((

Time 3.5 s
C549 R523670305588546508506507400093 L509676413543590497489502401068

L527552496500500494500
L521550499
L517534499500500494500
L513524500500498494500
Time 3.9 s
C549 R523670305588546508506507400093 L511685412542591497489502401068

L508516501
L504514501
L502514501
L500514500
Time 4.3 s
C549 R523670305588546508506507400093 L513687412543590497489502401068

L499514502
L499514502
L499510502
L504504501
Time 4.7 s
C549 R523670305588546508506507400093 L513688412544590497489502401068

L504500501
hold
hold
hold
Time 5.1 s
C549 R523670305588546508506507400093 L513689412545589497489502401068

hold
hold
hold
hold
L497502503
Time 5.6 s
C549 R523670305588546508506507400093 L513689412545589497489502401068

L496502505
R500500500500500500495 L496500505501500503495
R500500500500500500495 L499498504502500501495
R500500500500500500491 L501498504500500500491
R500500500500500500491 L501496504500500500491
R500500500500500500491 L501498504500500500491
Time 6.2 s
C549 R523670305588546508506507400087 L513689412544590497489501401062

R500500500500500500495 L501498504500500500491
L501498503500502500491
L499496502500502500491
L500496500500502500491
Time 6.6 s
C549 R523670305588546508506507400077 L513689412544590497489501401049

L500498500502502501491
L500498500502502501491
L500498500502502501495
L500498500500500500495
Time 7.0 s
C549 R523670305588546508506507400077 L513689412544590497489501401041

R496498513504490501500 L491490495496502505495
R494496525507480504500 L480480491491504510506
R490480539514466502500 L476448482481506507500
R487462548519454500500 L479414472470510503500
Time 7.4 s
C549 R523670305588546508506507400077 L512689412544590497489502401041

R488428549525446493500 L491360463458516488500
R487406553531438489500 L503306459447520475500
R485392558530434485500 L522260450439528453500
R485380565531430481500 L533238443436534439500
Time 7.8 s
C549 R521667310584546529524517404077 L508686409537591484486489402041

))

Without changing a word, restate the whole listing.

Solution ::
Time 3.5 s
C549 R523670305588546508506507400093 L509676413543590497489502401068

L527552496500500494500
L521550499
L517534499500500494500
L513524500500498494500
Time 3.9 s
C549 R523670305588546508506507400093 L511685412542591497489502401068

L508516501
L504514501
L502514501
L500514500
Time 4.3 s
C549 R523670305588546508506507400093 L513687412543590497489502401068

L499514502
L499514502
L499510502
L504504501
Time 4.7 s
C549 R523670305588546508506507400093 L513688412544590497489502401068

L504500501
hold
hold
hold
Time 5.1 s
C549 R523670305588546508506507400093 L513689412545589497489502401068

hold
hold
hold
hold
L497502503
Time 5.6 s
C549 R523670305588546508506507400093 L513689412545589497489502401068

L496502505
R500500500500500500495 L496500505501500503495
R500500500500500500495 L499498504502500501495
R500500500500500500491 L501498504500500500491
R500500500500500500491 L501496504500500500491
R500500500500500500491 L501498504500500500491
Time 6.2 s
C549 R523670305588546508506507400087 L513689412544590497489501401062

R500500500500500500495 L501498504500500500491
L501498503500502500491
L499496502500502500491
L500496500500502500491
Time 6.6 s
C549 R523670305588546508506507400077 L513689412544590497489501401049

L500498500502502501491
L500498500502502501491
L500498500502502501495
L500498500500500500495
Time 7.0 s
C549 R523670305588546508506507400077 L513689412544590497489501401041

R496498513504490501500 L491490495496502505495
R494496525507480504500 L480480491491504510506
R490480539514466502500 L476448482481506507500
R487462548519454500500 L479414472470510503500
Time 7.4 s
C549 R523670305588546508506507400077 L512689412544590497489502401041

R488428549525446493500 L491360463458516488500
R487406553531438489500 L503306459447520475500
R485392558530434485500 L522260450439528453500
R485380565531430481500 L533238443436534439500
Time 7.8 s
C549 R521667310584546529524517404077 L508686409537591484486489402041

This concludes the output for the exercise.